In men, moderate alcohol intake (100g per week) was associated with a lower risk of ischemic stroke, intracerebral bleed, myocardial infarction and coronary heart disease as compared to ex-drinkers, non-drinkers and occasional drinkers. When consuming more than 100g per week, there was an increased risk of ischemic stroke (RR=1.28, p<0.001 per 280g per week), intracerebral bleeding (RR=1.59, p<0.001 per 280g per week) and coronary heart disease (RR 1.12, p = 0.003). However, this association was not significant for myocardial infarction (RR = 1.15, p = 0.14). The U-shaped pattern found here is consistent with previously reported observational studies. The results of the genetic epidemiological analysis differed and showed that moderate alcohol consumption did not have a protective effect with regards to the occurrence of any type of stroke. From 5g per week to 280g per week, there was a steady increase in the risk of either an ischemic stroke (RR 1.27, p = 0.001 per 280g per week) and intracerebral bleed (RR 1.58, p = <0.001 per 280g per week). Unlike in patients with stroke, the genetic analysis showed no significant association between alcohol intake and the occurrence of either myocardial infarction (RR= 0.96, p = 0.69) or coronary heart disease (RR = 1.05, p = 0.40). Additionally, in both the genetic and conventional epidemiologic analysis, there is a positive association between alcohol consumption and systolic blood pressure (4.3 and 4.8 mm Hg increase per 280g alcohol per week in the genetic and conventional analysis respectively, p <0.001) and HDL cholesterol (0.16 and 0.19 mmol/l increase per 280g alcohol per week in the genetic and conventional analysis respectively, p <0.001). In women, there was no association between genotype and the occurrence of ischemic stroke, intracerebral bleeding, myocardial infarction or coronary heart disease. This may be because women reported a low rate of alcohol consumption.

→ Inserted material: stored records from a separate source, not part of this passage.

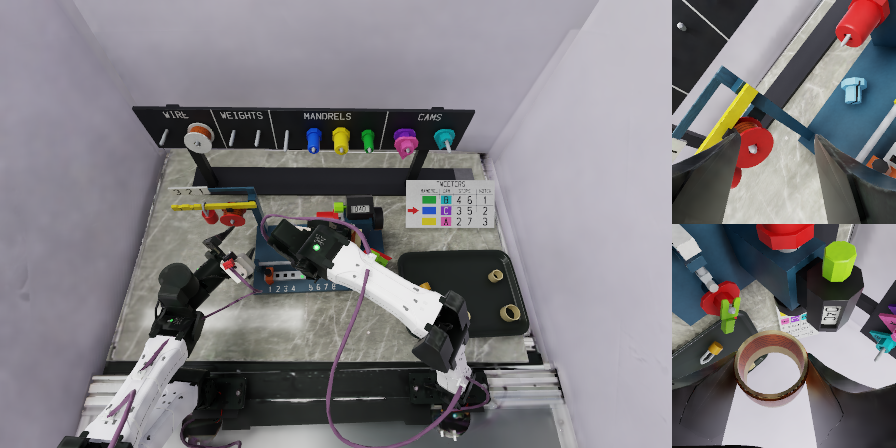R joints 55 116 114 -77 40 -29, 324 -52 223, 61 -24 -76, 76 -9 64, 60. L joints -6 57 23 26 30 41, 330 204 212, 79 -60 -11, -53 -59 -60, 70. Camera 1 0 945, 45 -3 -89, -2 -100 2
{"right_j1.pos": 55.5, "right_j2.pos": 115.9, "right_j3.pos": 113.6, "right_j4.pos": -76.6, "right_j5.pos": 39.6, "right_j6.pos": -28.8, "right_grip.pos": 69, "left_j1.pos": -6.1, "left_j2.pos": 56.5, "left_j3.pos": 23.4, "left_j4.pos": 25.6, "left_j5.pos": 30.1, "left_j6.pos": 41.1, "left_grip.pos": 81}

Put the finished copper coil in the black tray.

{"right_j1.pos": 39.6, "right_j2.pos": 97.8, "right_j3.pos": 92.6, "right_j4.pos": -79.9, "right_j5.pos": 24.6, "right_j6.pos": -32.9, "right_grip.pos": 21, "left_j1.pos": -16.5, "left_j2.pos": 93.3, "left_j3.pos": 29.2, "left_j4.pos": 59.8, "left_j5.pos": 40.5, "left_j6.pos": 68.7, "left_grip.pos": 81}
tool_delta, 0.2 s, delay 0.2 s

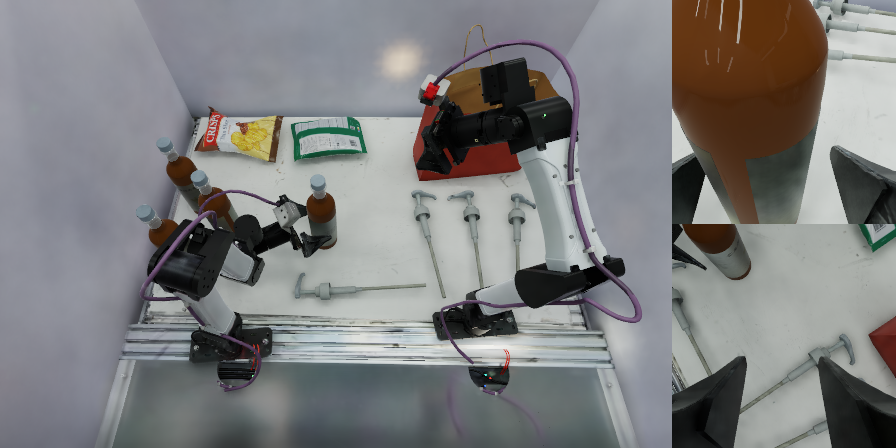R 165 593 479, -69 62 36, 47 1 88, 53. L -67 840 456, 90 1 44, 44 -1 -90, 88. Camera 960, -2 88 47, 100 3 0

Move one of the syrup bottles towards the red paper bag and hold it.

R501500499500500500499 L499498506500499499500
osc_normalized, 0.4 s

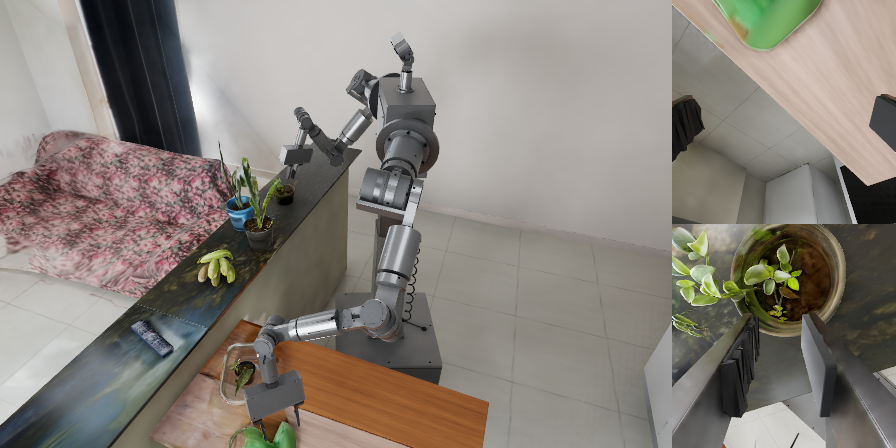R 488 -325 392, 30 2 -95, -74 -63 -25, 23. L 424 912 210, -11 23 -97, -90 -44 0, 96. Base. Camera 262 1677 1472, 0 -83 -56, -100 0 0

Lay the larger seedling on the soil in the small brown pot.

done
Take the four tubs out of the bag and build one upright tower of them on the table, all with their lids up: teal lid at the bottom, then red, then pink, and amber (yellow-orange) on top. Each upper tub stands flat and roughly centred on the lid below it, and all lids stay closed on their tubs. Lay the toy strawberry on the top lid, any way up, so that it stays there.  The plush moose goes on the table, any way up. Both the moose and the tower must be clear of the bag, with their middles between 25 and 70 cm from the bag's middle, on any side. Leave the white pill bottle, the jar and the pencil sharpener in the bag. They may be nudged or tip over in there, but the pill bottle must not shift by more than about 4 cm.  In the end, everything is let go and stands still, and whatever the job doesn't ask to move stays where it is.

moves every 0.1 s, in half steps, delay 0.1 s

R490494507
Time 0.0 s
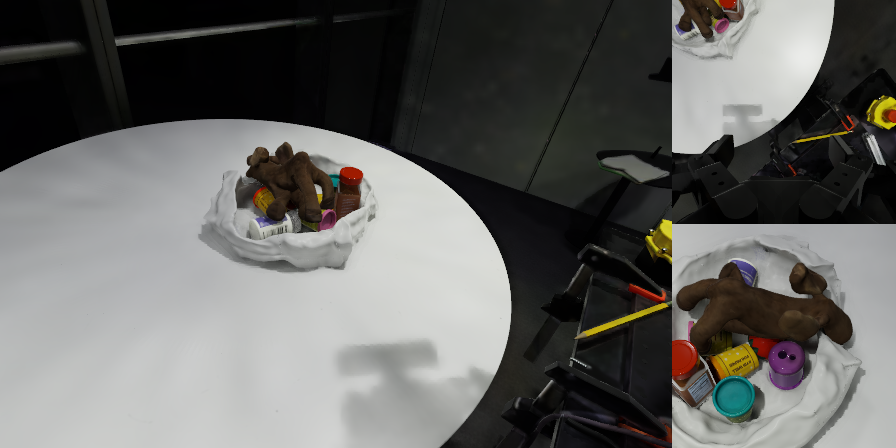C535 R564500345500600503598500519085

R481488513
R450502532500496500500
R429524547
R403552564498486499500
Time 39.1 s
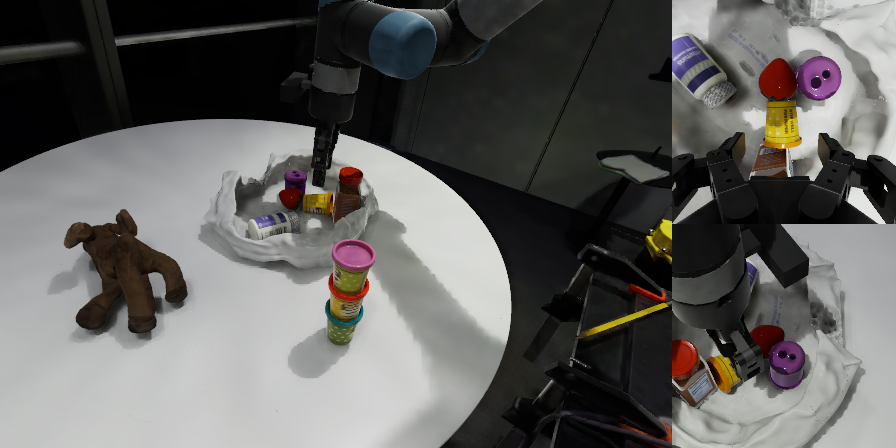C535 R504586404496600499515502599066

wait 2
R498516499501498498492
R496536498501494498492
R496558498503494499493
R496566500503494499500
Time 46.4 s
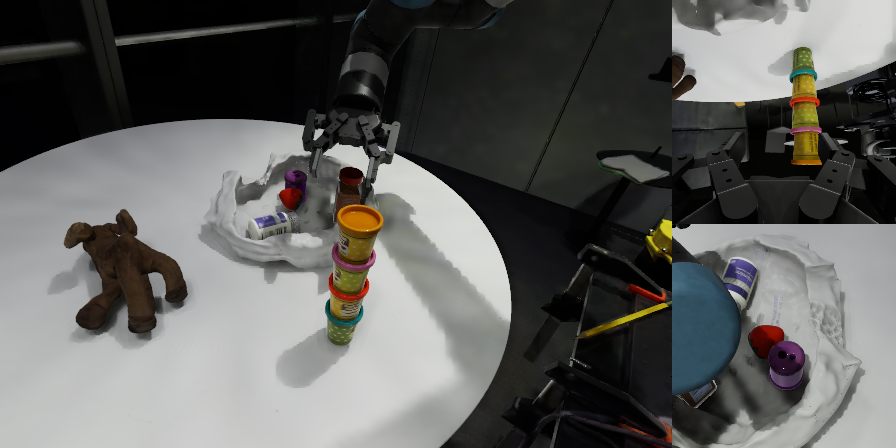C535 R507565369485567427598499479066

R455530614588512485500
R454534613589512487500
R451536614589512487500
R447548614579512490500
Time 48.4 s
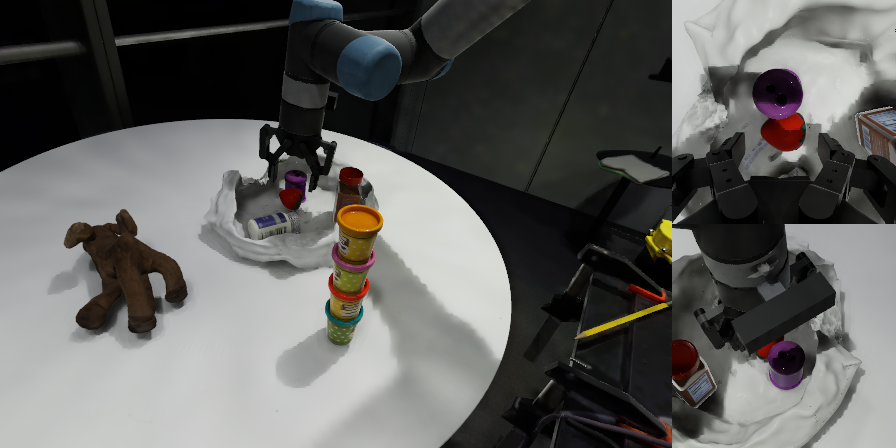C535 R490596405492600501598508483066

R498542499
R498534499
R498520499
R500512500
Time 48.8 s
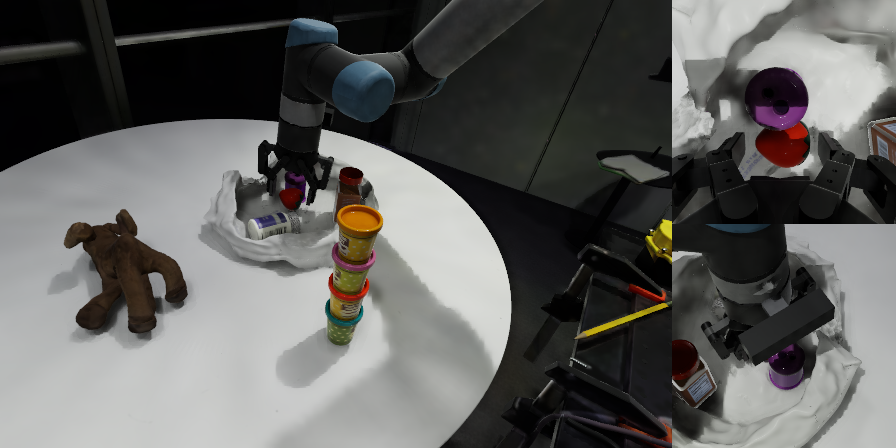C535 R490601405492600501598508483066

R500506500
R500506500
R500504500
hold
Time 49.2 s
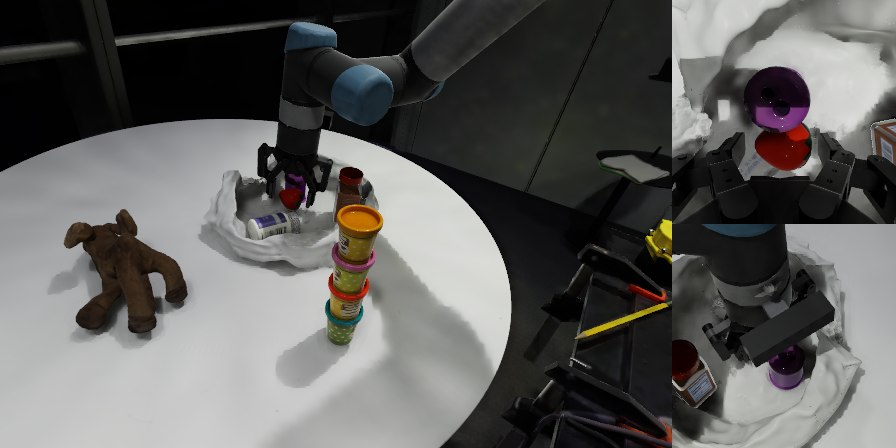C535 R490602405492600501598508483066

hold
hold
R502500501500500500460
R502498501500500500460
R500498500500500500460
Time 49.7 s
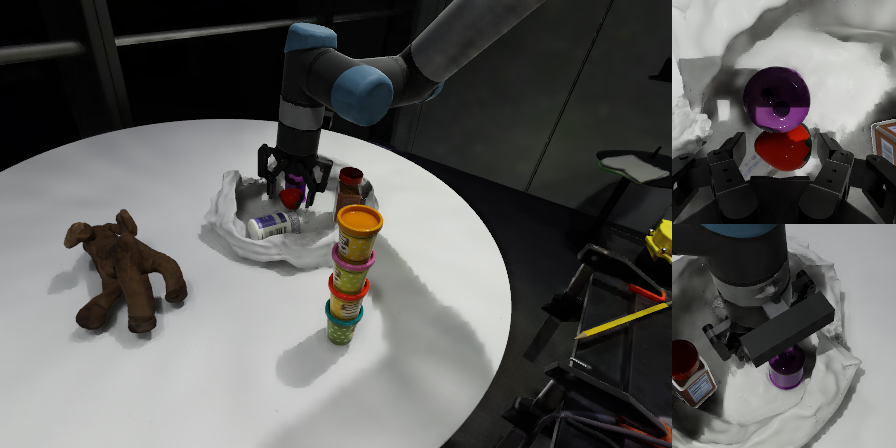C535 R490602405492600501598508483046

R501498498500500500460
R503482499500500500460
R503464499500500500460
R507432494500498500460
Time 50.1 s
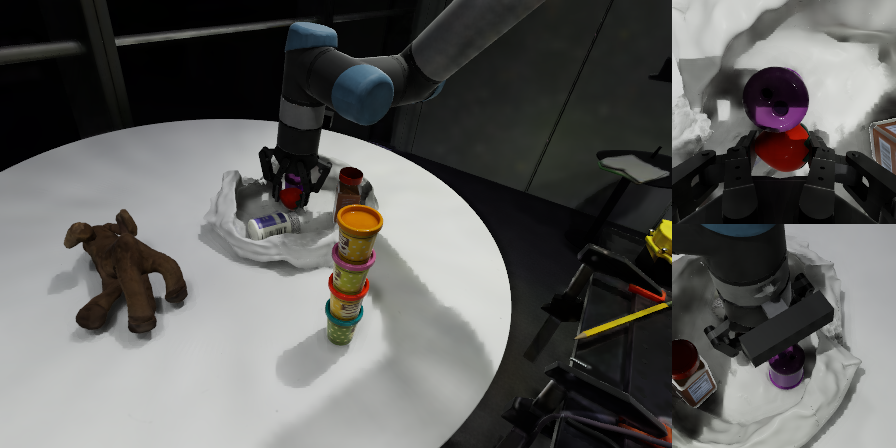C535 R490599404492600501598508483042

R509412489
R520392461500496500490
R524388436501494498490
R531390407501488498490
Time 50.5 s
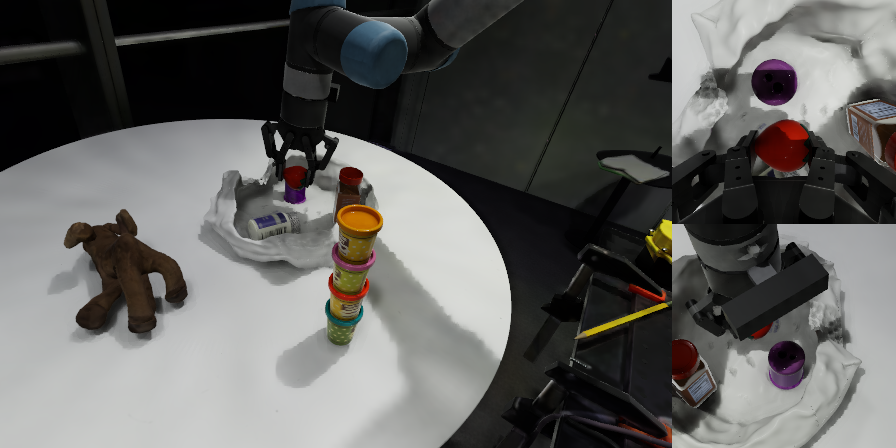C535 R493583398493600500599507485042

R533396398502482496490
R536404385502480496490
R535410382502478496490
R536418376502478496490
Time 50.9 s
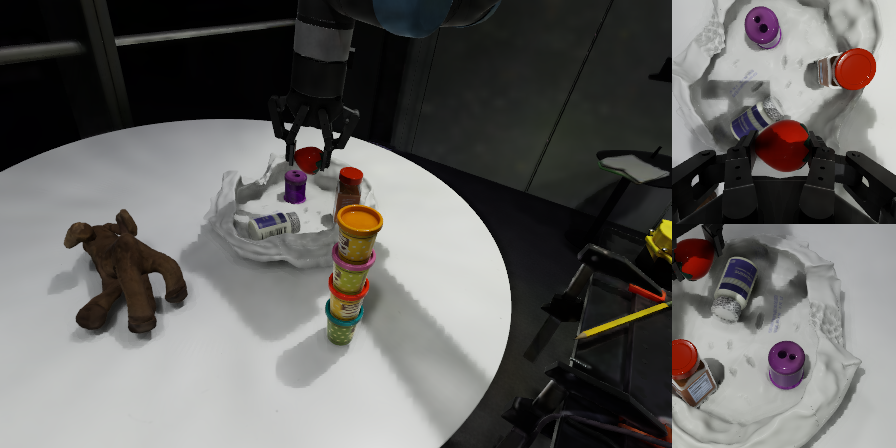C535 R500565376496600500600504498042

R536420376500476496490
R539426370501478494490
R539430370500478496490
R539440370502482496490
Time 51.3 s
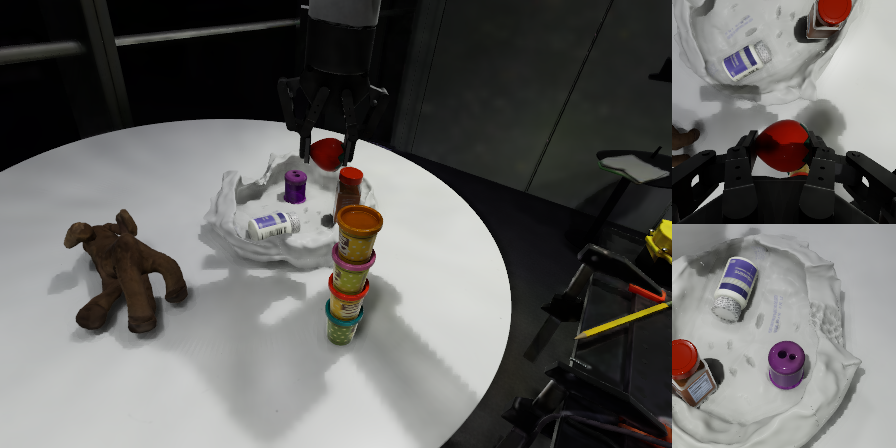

When discussing the advantages of studying the effect of alcohol in this population, Dr. Millwood noted, “In our population men drink more than 20 times as much as women, so these two variants have large absolute eﬀects on alcohol intake only among men. This permits reliable comparison of the causal eﬀects of negligible, moderate, and higher levels of mean male alcohol intake. In populations of European descent, however, only the less important of these two variants (rs1229984) is found, so genetic studies cannot directly compare the eﬀects of negligible and moderate alcohol intake levels.” The evidence here suggests that the association between alcohol consumption and certain clinical outcomes, that has been previously reported, may have been as a result of bias or confounding. When commenting on the results of the study, Dr. Shiu Lun Au Yeung wrote, “conventional epidemiology studies always lag behind the development of an epidemic of harmful exposure over several decades. Thus, the absolute and relative risks of the harms, such as smoking and drinking, will continuously be underestimated, and new harms caused by these factors will continue to be identified. These problems will apply to conventional epidemiology studies not only on alcohol use but also on tobacco use, unhealthy diet, physical inactivity, and obesity.”